The golden bats of Suqin Village have also attracted the attention of eco-documentary filmmaker Zhang Bojun.
Zhang worked as an executive producer at Taiwan Television and Public Television Service before taking over the family business to become a greengrocer, and he still loves using his camera to depict the relationship between people and the land.
After Zhang Bojun’s debut documentary Falling in Love with Fireflies received good reviews in 2010, he immediately went to visit Zhang Hengjia in Yunlin, hoping to record the process of saving the golden bats.
In 2012, Zhang Bojun moved to Suqin Village and began following the nocturnal routines of the bats. In order to capture the best pictures of the golden bats’ activities, he had to endure the discomfort of endless mosquito bites, waiting for the golden bats to wake up and begin foraging. He even carried his video camera deep into the high mountains in winter, following Zhang Hengjia in search of the bats.

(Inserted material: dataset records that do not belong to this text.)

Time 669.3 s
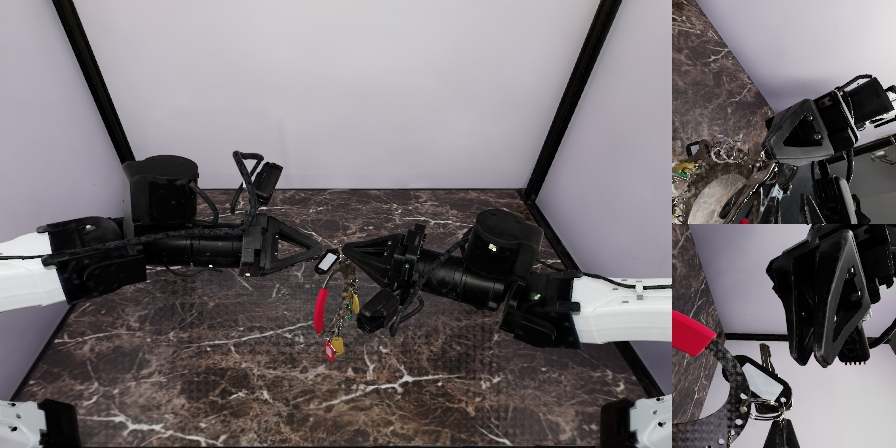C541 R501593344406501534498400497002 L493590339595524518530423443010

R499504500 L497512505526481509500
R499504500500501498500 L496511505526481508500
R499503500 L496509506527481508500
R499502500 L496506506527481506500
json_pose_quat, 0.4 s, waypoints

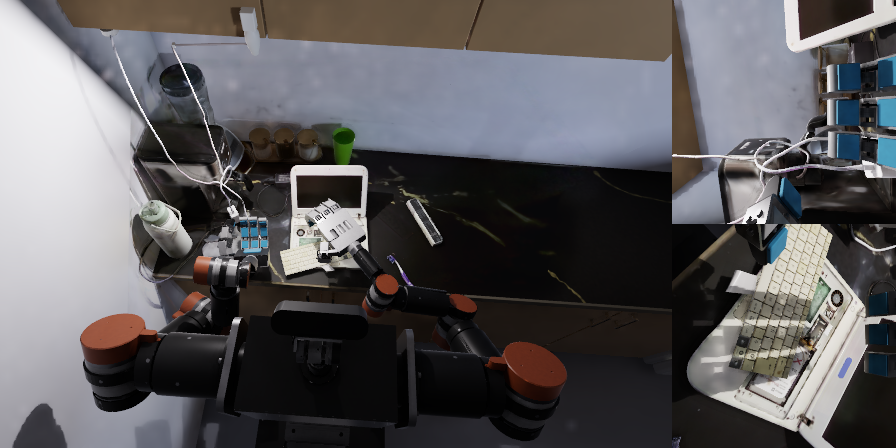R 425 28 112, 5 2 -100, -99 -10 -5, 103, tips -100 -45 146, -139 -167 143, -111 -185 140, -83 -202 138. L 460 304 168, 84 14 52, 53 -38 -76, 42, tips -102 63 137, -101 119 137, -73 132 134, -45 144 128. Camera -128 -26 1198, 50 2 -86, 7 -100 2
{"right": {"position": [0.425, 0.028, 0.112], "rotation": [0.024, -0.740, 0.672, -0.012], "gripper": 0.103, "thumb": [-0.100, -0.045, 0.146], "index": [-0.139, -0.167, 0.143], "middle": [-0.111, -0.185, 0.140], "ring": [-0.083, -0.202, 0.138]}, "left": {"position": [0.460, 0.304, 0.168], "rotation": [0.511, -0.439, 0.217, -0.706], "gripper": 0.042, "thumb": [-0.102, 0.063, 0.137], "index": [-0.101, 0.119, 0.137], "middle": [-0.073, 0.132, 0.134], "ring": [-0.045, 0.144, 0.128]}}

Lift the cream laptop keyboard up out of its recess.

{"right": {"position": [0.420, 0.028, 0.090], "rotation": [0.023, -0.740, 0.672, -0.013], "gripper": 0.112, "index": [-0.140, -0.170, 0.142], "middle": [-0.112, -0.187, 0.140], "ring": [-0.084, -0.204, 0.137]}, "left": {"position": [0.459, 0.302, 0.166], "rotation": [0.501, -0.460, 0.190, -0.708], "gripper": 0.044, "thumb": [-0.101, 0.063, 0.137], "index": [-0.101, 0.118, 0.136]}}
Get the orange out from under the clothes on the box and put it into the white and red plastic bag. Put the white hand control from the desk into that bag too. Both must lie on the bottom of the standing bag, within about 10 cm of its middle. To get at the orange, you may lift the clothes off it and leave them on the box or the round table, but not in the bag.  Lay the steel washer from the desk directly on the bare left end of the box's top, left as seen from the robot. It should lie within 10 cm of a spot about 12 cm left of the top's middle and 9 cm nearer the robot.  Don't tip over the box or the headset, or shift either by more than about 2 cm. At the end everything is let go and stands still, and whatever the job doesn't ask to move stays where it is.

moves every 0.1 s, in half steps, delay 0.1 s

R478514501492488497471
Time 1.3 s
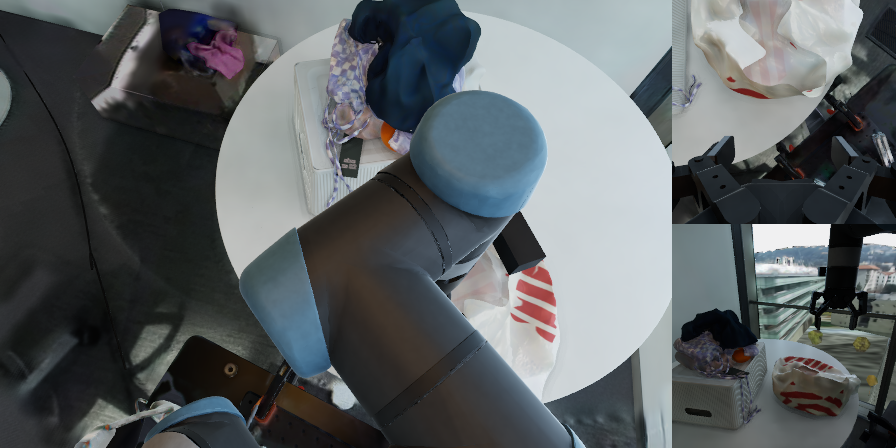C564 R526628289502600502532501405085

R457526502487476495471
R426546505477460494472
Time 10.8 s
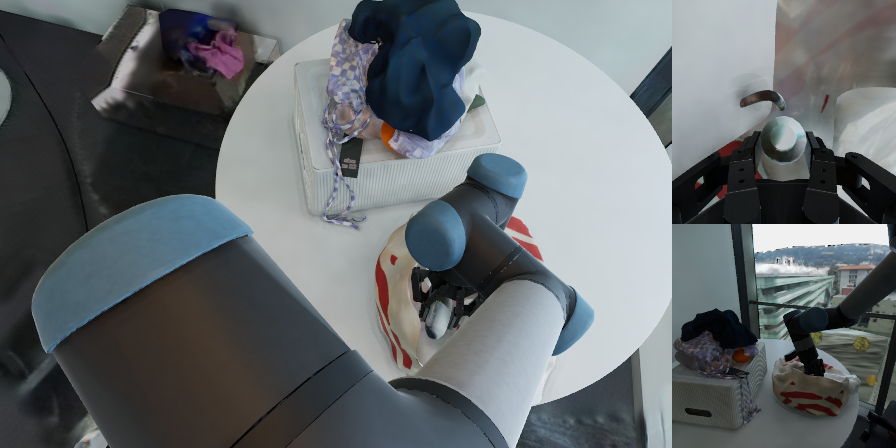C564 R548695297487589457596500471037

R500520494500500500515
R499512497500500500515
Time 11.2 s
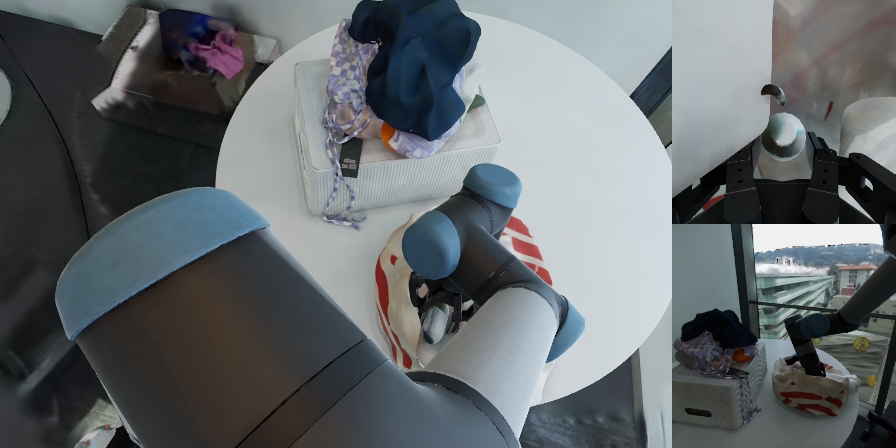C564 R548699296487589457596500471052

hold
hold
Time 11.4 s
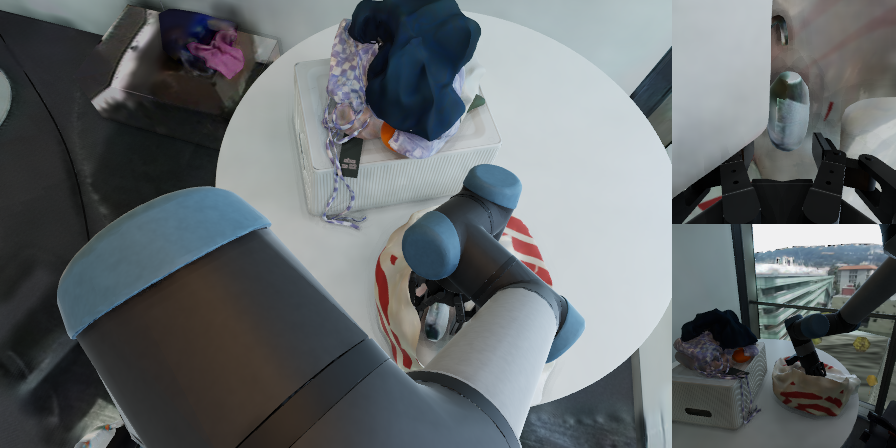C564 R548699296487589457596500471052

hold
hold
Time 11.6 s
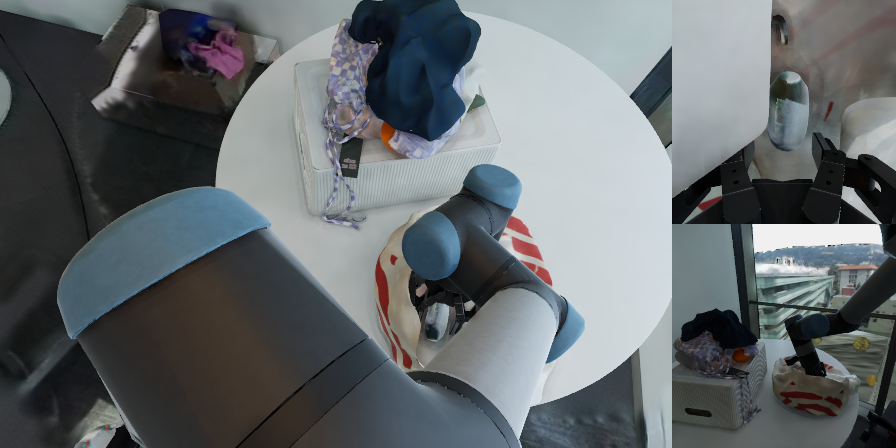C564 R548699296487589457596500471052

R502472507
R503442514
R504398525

Zhang’s insistence on not using bright lights to shoot the bats makes his work even more difficult, especially at night. He has even sometimes utilized infrared photography, hoping for interesting night shots.
Yunlin’s spring looks much like spring in any rural area: farmers cultivate the fields, and villagers riding their bikes fade away into the distance along the winding roads. Spring is also the season when the golden bats appear, but their numbers are gradually diminishing.
To encourage the golden bats to reappear, the residents of Suqin Village have built habitats for the bats, and acted as front-line conservation volunteers. Hoping to revive the past glories of the bat world, the quiet village has also recovered a vitality that hasn’t been seen for a long time.